Recently, the round of public consultations has been completed in respect of the draft Bill “On Circulation of Medical Devices” (hereinafter – the “Bill”) posted in February 2013 on the website of the Russian Ministry of Economic Development.

The Bill introduces comprehensive regulation of relations connected with circulation, state registration, and quality examination of the medical devices.

Current general requirements to the circulation of medical devices are stipulated by several norms (Art. 38, 95, 96) of the Federal Law as of 21.11.2011 No. 323-FZ “On Fundamental Healthcare Principles in the Russian Federation” (hereinafter – the “Law 323-FZ”); certain clarifications are also provided by the range of normative acts of the Russian Government and Ministry of Healthcare. Nevertheless, current Russian legislation lacks consolidated normative act regulating issues of medical devices circulation at all stages.

The Bill proposes rather extended definition of the concept “medical device”, which generally reproduces the definition given in the effective legislation (Art. 38 of the Law 323-FZ). In particular, devices and equipment for medical purposes meet the criteria stipulated in that definition, but also certain software may be regarded as “medical device”.

State Registration of Medical Devices

According to the Bill, the circulation of medical devices is permitted within the territory of the Russian Federation, when they have been registered by the authorized federal executive body - Russian Federal Service for Supervision in the Sphere of Health Care (hereinafter – the “Roszdravnadzor”). Circulation of non-registered medical devices is prohibited.

State registration is not applicable to medical devices, their components and accessories, manufactured on the basis of the patients’ individual request and intended only for their personal use.

State registration will be made on the basis of technical trials’ results, toxicological examinations, clinical trials and examination of medical devices quality, efficiency and safety as well as trials for defining the type of measuring devices (in respect of medical devices being measuring equipment in the sphere of state regulation of measurement uniformity, the list of which is to be approved by the Russian Ministry of Health).

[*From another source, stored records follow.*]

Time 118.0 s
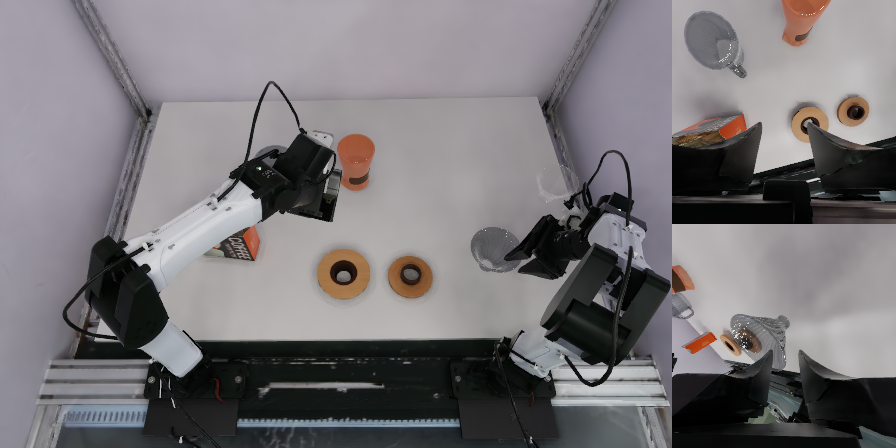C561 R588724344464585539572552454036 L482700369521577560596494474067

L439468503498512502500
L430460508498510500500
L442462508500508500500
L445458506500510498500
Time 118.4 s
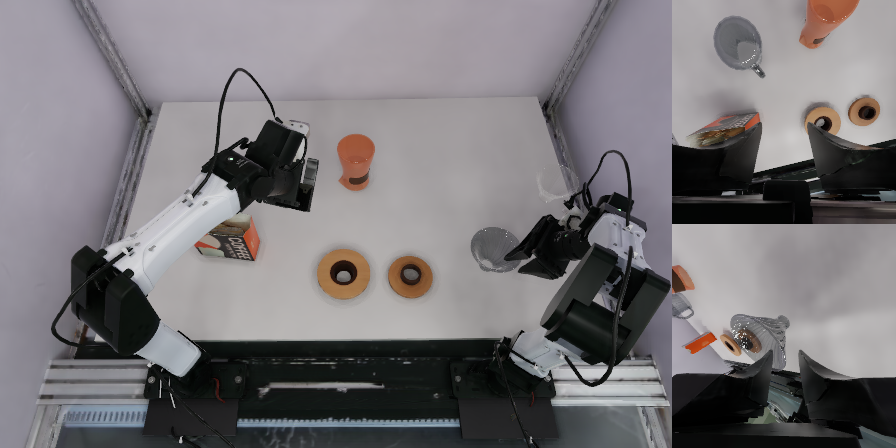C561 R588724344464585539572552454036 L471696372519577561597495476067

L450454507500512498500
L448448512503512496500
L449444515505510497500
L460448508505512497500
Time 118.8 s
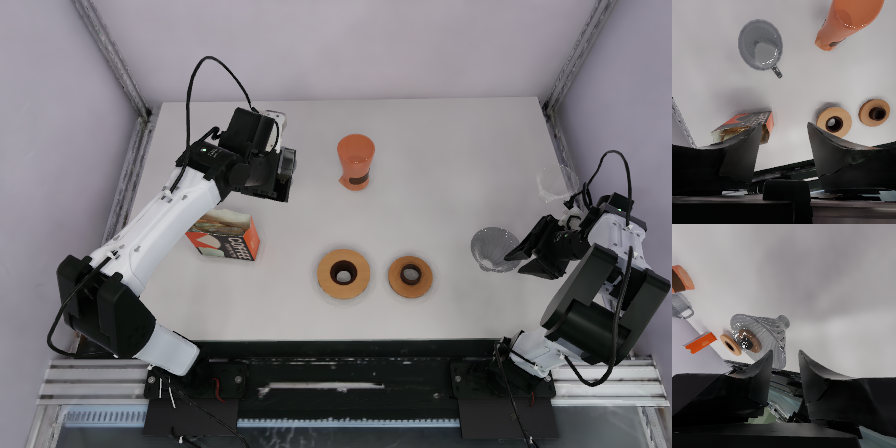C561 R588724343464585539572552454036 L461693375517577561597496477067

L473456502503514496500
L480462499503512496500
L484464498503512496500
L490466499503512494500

The Bill provides for detailed and multi-step procedural regulation for examination of quality, efficiency and safety of medical devices; whereas the clinical trials should be performed between the separate stages of such examination.

The general regulatory term for all stages of state registration of medical devices proposed by the Bill is 50 days. However, this term does not include time of clinical trials. Registration certificate for medical device should be issued upon completion of state registration, the data about registered medical device should be introduced in the special State register of medical devices and medical devices’ producers.

Requirements for Producers of Medical Devices

One of conditions for access to medical devices production is membership in self-regulated organization (hereinafter – the “SRO”) of medical devices’ producers. Except the producers, the requirement about mandatory membership in the SRO pursuant to the Bill applies to the organizations and entrepreneurs engaged in assembling, setting-up, repairing and technical service of medical devices.

Furthermore, producers of medical devices will also undertake to bring the quality management structure in compliance with requirements of GOST R ISO 13485. Presently, this national standard is applies on the voluntary basis.

Control and Liability Measures

The Bill contains provisions regarding control over circulation of medical devices which will allow Roszdravnadzor to take the certain measures aimed at protection of population from non-safe medical devices, prohibition of circulation of these medical devices and cancellation of their state registration. Forms and measures of state control are also established.

The Bill specifies rules of redress of an injury inflicted as a result of the use of medical devices. The liability for the injuiry may be imposed on producers of medical devices, on SRO as well as other persons who have violated provisions of the Bill.

It should be additionally mentioned that in respect producers of medical devices (their authorized representatives), organizations engaged in sales of medical devices the Bill introduces restrictions for interaction with medical and pharmaceutical employees, similar to those established for drug producers in the Art. 74 of the Law 323-FZ.

Further steps

The Bill is currently passing through the approval stages within the Russian Government, upon completion of which it will be submitted to the Sate Duma.